Being able to collaborate more closely with the Web content development community, with all its inventiveness and agility, would have major benefit for publishers. Through the usage of a universal, interoperable format, it will let publishers concentrate on engaging with the content authors to produce finished and high quality content, and rely on the Web content community to deal with the more sophisticated technical issues (such as intricacies of CSS or of SVG). Possible future content formats on the Web (e.g., 3D rendering) or various interactive Web programs (e.g., visualization tools like D3) will also naturally flow into the realm of publishers through EPUB-WEB and hence increase the publishers’ possibilities. This is especially true for areas of publishing that are traditionally at the leading edge of electronic content, such as STM and educational publishing (see also the section on scholarly publishing below). Basically, a more converged platform, instead of parallel universes, will support more tools and services and a much larger population of trained practitioners."

to

"Book publishers are investing in the development of technical expertise in web technologies. People with technical expertise by anyone other than information technology departments were not previously required in traditional publishing workflows. However, while gaining some understanding of technical topics is important to new and future publishing workflows, the lack of communication between the trade publishers and web application developer communities is resulting in unnecessary duplication and investments in effort.

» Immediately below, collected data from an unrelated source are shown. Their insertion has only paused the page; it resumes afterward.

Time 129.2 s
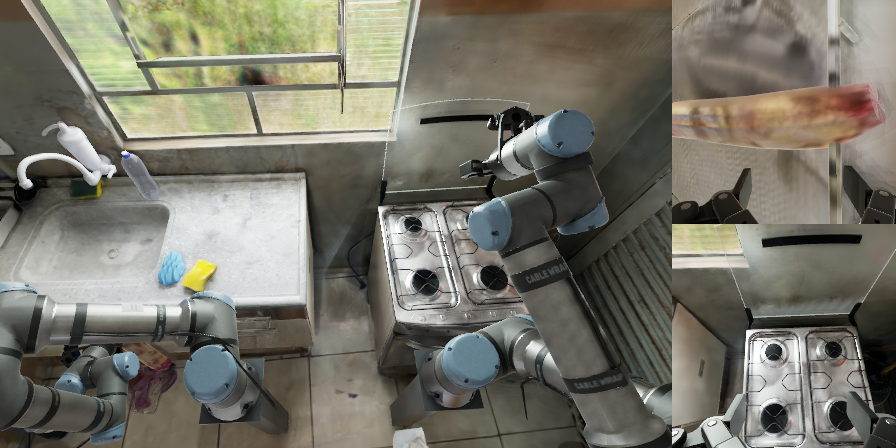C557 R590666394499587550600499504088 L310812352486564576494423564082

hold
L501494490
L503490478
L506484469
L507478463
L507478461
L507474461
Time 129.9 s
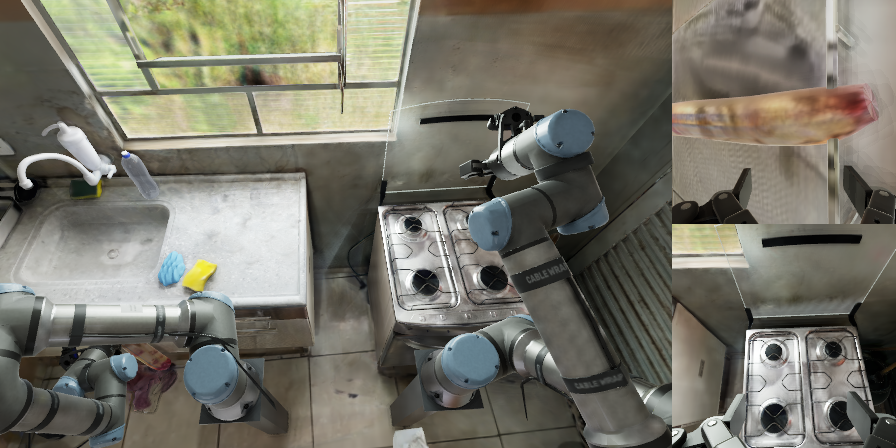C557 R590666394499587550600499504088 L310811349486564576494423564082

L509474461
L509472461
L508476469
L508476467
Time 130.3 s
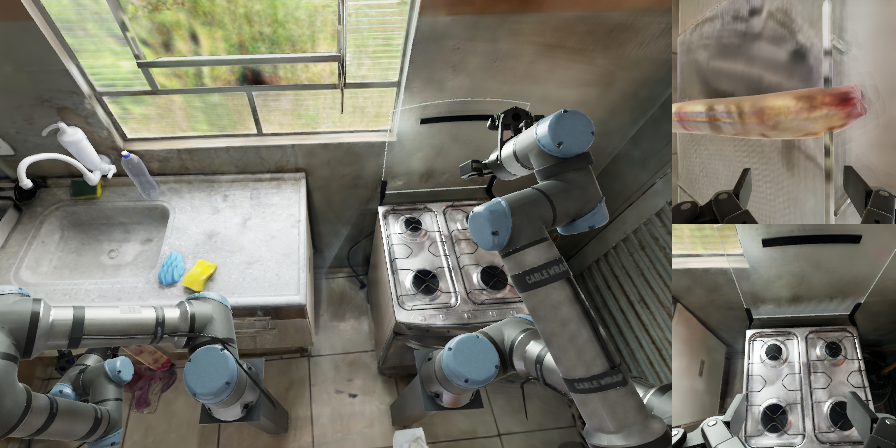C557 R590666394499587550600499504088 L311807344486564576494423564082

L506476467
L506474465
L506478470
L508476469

Collaboration between the web content development and publishing communities will result in major benefits to publishers. Adopting a universal and interoperable format means publishers can concentrate on engaging content authors in the production of high quality content. The web content development community can be relied on to deal with sophisticated technical issues (e.g., CSS, SVG). Potential future web content formats (e.g., 3D rendering) and various interactive web programs (e.g., visualization tools like D3 [Jean note: better be prepared to tell people what D3 is...]) will naturally flow into the publishing realm through EPUB-WEB, hence increasing publishers' opportunities to sell new content products across the board.

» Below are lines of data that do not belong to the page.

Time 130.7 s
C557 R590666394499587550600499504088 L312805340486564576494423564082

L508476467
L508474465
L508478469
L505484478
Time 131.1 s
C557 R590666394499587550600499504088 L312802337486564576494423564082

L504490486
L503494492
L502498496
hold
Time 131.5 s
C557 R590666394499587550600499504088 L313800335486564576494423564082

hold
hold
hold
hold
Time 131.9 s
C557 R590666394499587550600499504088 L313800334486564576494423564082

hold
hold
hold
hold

Realizing new opportunities is a reality for publishers traditionally considered to be on the leading edge of technological advances in working with content. These publishers include STM and educational publishing houses, as well as scholarly and journal publishing organizations (see the section on scholarly publishing in this document).

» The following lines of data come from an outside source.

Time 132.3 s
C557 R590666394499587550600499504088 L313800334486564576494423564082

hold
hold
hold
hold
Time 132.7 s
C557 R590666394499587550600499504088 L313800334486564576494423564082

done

A converged platform will support more tools and services and a much larger population of trained practitioners compared to the current state of working in parallel universes."

Rewrite to make sense to mere mortals

"EPUB can be considered to be at an inflection point."

What exactly do you mean by "inflection point"? Are you trying to avoid the overused "tipping point" cliche? Mere mortals will understand "tipping point" more quickly than "inflection".

Forms as used case; protection issues

(Comment from Thierry Michel, reproduced with his permission)

Ivan,

An interesting use case are documents including forms, that one may want to download from the web and fill in locally and off line, and resend the filled form as a package. This could probably be achived with EPUB-WEB as with all OWP technologies.

So maybe adding a few words about forms could be of interest.

Another use case are documents for which the editor wants to add protection (with a password or not allowing copy& paste, etc). These are available in PDF and would also be of great interest.

but maybe that is included in the following statement of section 3.6
"EPUB-WEB must incorporate a state agnostic security and privacy model that defines rules for both the online and portable states."

Last is downloading of a subset of pages of a book in an EPUB package. But maybe this is part of section "3.3 Document and fragment identification"

Thierry

More to re-word.

"A focused effort to make EPUB a first-class citizen of the Open Web Platform and as a result significantly reduce the complexity of deploying EPUB content into browsers, for online as well as offline consumption, would increase momentum for EPUB and associated Web Standards adoption in the many communities who are are looking for an open, non-proprietary, next-generation portable document format."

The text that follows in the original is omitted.